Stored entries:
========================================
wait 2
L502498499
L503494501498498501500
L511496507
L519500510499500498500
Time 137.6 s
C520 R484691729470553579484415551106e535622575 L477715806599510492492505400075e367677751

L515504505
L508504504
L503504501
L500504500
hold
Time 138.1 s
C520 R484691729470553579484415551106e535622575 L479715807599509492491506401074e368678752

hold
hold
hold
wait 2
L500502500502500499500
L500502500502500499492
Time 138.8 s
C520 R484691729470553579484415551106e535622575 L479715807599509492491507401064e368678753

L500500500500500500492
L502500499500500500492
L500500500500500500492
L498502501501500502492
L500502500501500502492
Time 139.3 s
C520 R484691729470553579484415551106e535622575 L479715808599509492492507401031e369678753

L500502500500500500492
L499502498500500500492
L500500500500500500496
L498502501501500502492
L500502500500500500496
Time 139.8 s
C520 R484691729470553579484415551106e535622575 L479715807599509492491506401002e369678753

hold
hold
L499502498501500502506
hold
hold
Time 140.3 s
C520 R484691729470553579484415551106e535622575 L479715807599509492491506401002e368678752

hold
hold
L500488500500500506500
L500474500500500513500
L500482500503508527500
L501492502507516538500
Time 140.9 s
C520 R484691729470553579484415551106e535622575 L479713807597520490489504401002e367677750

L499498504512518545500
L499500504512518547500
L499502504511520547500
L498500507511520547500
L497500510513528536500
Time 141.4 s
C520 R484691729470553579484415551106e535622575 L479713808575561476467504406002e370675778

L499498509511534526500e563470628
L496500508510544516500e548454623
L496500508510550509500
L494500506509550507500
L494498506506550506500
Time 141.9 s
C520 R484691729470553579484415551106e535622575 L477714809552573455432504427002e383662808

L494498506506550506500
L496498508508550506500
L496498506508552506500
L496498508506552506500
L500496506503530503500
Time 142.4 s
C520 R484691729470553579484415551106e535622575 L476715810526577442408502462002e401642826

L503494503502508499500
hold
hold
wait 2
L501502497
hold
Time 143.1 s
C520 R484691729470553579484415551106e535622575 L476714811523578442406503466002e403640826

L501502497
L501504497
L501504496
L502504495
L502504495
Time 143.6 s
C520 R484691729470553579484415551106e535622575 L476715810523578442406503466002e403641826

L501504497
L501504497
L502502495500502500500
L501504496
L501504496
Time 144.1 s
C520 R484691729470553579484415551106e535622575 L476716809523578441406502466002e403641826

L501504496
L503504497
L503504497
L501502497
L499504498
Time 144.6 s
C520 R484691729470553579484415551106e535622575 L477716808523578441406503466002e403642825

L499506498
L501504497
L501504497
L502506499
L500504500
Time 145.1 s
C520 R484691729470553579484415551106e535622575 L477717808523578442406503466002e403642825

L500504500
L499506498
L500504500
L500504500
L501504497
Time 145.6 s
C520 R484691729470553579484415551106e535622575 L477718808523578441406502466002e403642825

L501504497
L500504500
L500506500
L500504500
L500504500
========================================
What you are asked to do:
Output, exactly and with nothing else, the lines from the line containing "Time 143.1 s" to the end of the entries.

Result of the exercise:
Time 143.1 s
C520 R484691729470553579484415551106e535622575 L476714811523578442406503466002e403640826

L501502497
L501504497
L501504496
L502504495
L502504495
Time 143.6 s
C520 R484691729470553579484415551106e535622575 L476715810523578442406503466002e403641826

L501504497
L501504497
L502502495500502500500
L501504496
L501504496
Time 144.1 s
C520 R484691729470553579484415551106e535622575 L476716809523578441406502466002e403641826

L501504496
L503504497
L503504497
L501502497
L499504498
Time 144.6 s
C520 R484691729470553579484415551106e535622575 L477716808523578441406503466002e403642825

L499506498
L501504497
L501504497
L502506499
L500504500
Time 145.1 s
C520 R484691729470553579484415551106e535622575 L477717808523578442406503466002e403642825

L500504500
L499506498
L500504500
L500504500
L501504497
Time 145.6 s
C520 R484691729470553579484415551106e535622575 L477718808523578441406502466002e403642825

L501504497
L500504500
L500506500
L500504500
L500504500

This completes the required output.